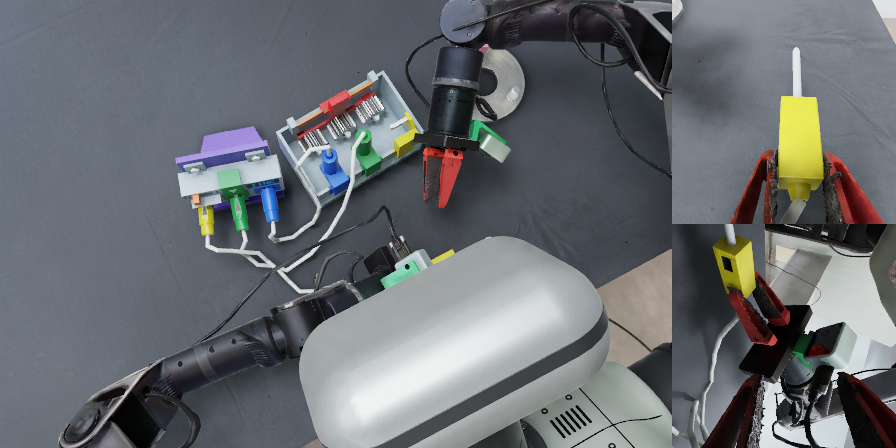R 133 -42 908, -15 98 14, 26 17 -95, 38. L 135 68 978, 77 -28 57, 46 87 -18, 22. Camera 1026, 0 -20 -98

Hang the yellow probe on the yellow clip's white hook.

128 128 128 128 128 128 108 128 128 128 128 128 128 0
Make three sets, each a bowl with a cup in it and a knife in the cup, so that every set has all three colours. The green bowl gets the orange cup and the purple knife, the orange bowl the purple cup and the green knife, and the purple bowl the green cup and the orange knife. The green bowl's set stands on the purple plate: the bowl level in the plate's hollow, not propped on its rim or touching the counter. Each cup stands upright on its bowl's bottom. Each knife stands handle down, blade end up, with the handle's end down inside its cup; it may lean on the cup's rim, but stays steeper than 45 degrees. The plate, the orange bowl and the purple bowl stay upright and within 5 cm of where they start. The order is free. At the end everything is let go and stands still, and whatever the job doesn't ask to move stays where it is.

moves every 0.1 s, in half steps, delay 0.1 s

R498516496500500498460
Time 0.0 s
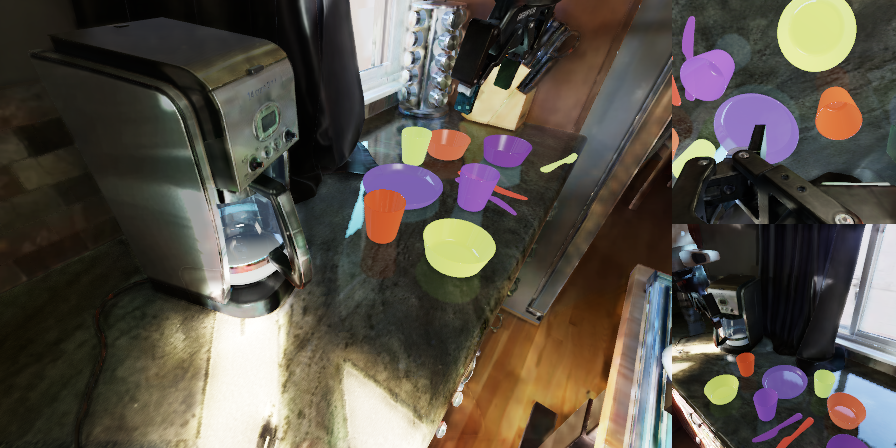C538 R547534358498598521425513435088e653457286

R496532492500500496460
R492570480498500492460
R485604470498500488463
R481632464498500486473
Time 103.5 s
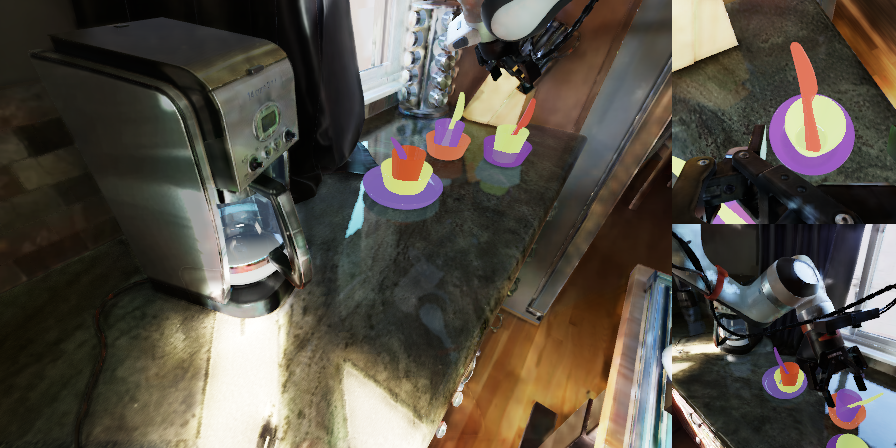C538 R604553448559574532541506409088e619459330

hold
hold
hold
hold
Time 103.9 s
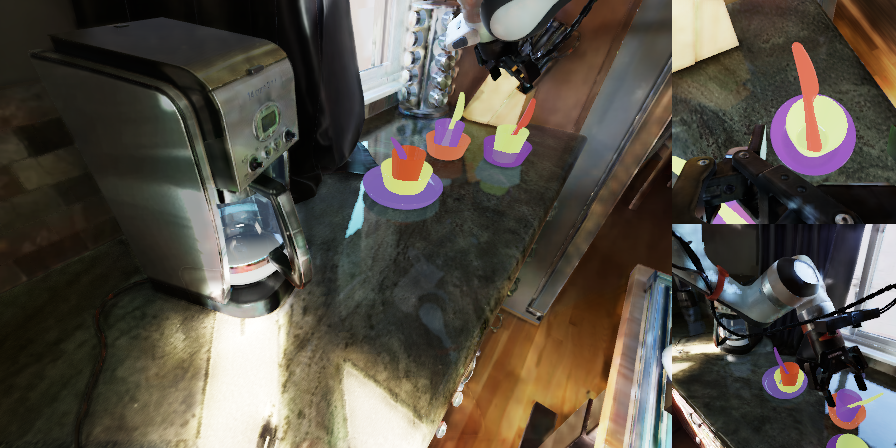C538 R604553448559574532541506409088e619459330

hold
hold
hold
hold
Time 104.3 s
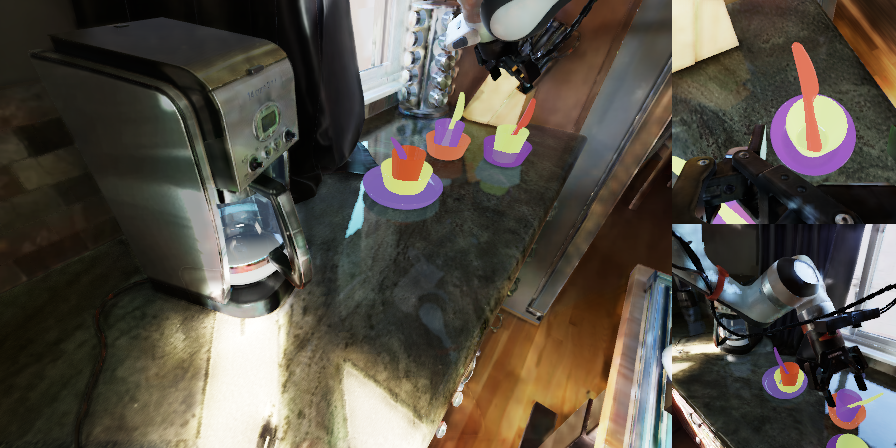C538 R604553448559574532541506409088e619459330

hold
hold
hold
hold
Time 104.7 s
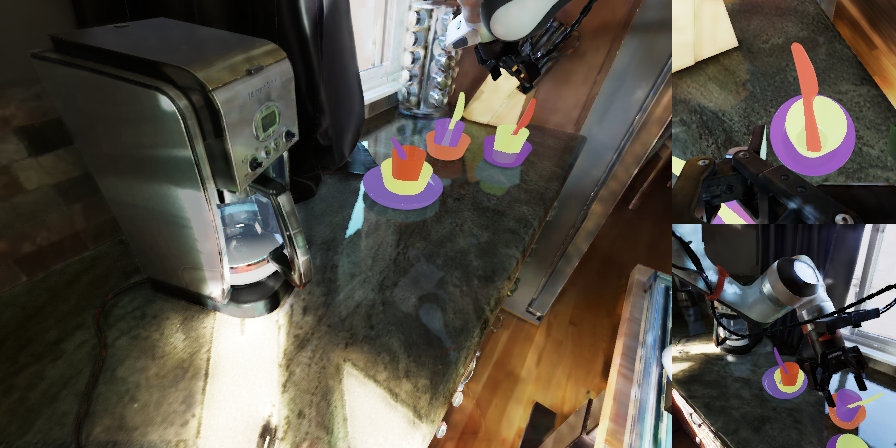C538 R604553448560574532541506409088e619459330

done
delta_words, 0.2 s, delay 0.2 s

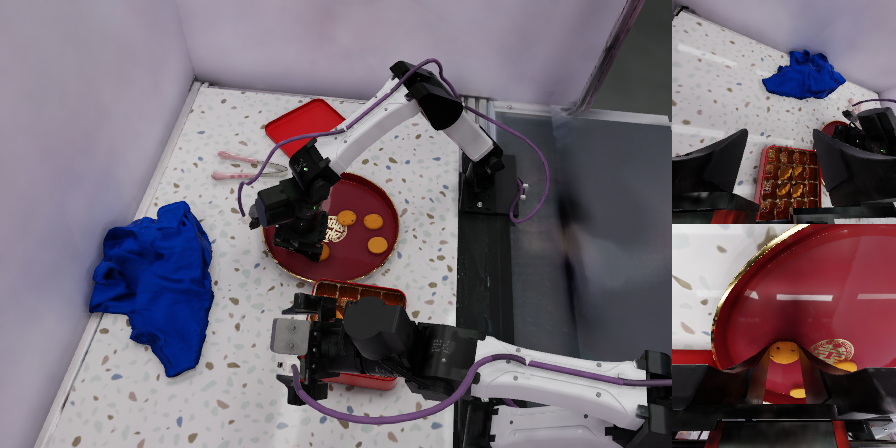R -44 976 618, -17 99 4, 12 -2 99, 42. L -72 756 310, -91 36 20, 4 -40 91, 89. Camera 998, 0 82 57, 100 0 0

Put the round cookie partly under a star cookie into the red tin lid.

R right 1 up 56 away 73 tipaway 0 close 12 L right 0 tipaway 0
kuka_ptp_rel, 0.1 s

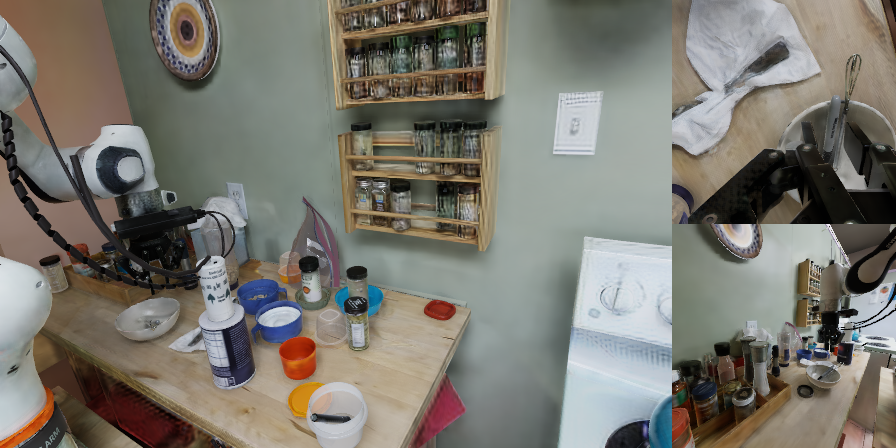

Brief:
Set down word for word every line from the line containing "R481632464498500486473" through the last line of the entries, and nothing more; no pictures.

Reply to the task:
R481632464498500486473
Time 103.5 s
C538 R604553448559574532541506409088e619459330

hold
hold
hold
hold
Time 103.9 s
C538 R604553448559574532541506409088e619459330

hold
hold
hold
hold
Time 104.3 s
C538 R604553448559574532541506409088e619459330

hold
hold
hold
hold
Time 104.7 s
C538 R604553448560574532541506409088e619459330

done
delta_words, 0.2 s, delay 0.2 s

R -44 976 618, -17 99 4, 12 -2 99, 42. L -72 756 310, -91 36 20, 4 -40 91, 89. Camera 998, 0 82 57, 100 0 0

Put the round cookie partly under a star cookie into the red tin lid.

R right 1 up 56 away 73 tipaway 0 close 12 L right 0 tipaway 0
kuka_ptp_rel, 0.1 s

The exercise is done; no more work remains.